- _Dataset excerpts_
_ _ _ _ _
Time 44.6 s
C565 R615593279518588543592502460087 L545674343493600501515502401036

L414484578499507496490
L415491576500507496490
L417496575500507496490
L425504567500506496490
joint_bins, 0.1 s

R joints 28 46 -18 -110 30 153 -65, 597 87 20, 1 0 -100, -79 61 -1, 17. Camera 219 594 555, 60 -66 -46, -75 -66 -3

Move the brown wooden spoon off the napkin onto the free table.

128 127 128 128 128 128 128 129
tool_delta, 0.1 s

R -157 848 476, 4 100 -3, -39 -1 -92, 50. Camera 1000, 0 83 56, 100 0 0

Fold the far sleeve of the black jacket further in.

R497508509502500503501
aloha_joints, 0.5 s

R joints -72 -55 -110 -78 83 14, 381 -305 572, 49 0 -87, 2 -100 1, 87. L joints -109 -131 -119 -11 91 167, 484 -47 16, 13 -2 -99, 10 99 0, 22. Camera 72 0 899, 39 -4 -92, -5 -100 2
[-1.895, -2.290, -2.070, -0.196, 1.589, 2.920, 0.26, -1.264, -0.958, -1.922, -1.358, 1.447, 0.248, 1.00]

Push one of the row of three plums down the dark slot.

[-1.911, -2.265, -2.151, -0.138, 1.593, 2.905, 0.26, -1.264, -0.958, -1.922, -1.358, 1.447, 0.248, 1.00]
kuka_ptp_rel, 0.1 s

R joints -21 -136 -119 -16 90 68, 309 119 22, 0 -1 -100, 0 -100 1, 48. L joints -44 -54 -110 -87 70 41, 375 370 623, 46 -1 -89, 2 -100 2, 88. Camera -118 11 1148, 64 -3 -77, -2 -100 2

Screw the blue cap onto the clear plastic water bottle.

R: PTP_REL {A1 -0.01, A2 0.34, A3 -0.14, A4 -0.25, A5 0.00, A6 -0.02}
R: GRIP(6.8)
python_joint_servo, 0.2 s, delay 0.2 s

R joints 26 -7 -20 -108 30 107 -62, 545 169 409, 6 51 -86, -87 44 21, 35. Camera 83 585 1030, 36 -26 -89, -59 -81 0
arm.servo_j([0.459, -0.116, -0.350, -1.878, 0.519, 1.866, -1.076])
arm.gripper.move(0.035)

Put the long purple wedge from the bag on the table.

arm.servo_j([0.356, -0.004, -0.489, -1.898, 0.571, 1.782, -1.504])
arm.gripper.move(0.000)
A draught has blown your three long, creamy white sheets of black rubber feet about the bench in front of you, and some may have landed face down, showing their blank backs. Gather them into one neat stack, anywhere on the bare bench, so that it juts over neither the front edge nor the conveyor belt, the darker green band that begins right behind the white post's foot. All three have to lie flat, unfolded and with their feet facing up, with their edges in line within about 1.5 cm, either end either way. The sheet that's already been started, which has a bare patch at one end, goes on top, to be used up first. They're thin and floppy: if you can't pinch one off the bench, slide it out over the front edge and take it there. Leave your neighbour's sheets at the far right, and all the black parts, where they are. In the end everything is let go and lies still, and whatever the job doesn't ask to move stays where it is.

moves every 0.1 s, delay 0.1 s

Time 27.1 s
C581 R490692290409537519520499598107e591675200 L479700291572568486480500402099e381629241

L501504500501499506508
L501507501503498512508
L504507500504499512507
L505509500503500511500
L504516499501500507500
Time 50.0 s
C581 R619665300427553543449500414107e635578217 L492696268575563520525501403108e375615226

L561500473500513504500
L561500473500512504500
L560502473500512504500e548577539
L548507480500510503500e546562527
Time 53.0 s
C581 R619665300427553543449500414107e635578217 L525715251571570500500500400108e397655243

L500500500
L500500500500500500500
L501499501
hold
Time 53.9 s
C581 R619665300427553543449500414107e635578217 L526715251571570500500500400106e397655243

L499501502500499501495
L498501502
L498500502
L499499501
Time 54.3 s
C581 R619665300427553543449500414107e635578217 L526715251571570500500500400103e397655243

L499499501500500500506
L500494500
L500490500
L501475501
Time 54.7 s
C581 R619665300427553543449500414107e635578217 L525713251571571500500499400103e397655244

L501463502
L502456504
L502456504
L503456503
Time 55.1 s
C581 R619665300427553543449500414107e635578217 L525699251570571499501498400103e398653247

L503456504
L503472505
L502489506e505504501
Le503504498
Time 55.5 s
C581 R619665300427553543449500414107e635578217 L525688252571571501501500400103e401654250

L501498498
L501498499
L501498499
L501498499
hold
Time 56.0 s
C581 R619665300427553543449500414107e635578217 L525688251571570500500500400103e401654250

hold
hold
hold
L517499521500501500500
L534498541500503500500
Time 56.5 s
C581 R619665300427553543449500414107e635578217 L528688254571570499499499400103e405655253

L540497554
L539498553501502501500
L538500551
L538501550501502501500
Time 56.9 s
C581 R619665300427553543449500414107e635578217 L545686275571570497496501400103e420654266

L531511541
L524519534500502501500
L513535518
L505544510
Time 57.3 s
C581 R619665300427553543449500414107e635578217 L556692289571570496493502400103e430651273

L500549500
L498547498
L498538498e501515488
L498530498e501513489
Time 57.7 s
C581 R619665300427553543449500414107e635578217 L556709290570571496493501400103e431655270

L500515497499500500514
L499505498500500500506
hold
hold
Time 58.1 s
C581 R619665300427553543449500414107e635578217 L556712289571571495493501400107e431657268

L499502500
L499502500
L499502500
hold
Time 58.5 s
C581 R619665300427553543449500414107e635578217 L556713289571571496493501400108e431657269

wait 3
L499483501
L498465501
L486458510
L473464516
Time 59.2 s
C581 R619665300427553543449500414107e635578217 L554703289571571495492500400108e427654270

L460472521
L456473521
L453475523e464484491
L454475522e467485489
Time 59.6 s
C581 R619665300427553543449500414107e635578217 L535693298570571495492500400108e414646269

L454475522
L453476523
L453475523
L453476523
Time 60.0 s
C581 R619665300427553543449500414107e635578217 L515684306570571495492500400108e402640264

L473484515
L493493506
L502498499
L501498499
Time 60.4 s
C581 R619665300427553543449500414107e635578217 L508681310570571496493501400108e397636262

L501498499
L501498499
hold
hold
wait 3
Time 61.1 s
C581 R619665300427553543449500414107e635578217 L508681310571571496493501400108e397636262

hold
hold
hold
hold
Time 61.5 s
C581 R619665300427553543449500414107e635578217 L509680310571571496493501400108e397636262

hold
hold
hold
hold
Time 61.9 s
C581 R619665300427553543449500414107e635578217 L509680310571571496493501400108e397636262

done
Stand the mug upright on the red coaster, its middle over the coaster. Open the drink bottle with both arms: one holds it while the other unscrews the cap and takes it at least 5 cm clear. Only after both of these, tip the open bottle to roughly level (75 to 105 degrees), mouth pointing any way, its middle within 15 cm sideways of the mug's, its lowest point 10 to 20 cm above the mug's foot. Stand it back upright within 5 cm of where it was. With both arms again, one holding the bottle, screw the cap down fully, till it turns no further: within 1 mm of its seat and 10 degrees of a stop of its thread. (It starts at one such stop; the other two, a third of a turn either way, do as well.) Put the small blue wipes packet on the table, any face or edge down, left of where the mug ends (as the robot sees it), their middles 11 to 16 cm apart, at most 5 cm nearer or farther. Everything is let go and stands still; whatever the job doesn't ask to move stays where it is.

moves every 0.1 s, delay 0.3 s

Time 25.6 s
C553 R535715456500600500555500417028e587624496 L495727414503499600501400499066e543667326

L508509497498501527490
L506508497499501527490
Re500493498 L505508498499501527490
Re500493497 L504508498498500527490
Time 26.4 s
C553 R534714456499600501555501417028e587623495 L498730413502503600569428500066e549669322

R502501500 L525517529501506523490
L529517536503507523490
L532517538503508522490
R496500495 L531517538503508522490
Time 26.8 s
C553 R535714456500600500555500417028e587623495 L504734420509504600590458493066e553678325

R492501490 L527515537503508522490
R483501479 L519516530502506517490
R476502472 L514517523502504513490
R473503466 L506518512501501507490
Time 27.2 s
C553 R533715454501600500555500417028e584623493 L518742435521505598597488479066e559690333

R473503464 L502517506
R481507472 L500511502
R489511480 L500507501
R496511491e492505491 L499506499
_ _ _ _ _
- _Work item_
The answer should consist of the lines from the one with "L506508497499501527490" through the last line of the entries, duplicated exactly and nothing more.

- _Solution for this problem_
L506508497499501527490
Re500493498 L505508498499501527490
Re500493497 L504508498498500527490
Time 26.4 s
C553 R534714456499600501555501417028e587623495 L498730413502503600569428500066e549669322

R502501500 L525517529501506523490
L529517536503507523490
L532517538503508522490
R496500495 L531517538503508522490
Time 26.8 s
C553 R535714456500600500555500417028e587623495 L504734420509504600590458493066e553678325

R492501490 L527515537503508522490
R483501479 L519516530502506517490
R476502472 L514517523502504513490
R473503466 L506518512501501507490
Time 27.2 s
C553 R533715454501600500555500417028e584623493 L518742435521505598597488479066e559690333

R473503464 L502517506
R481507472 L500511502
R489511480 L500507501
R496511491e492505491 L499506499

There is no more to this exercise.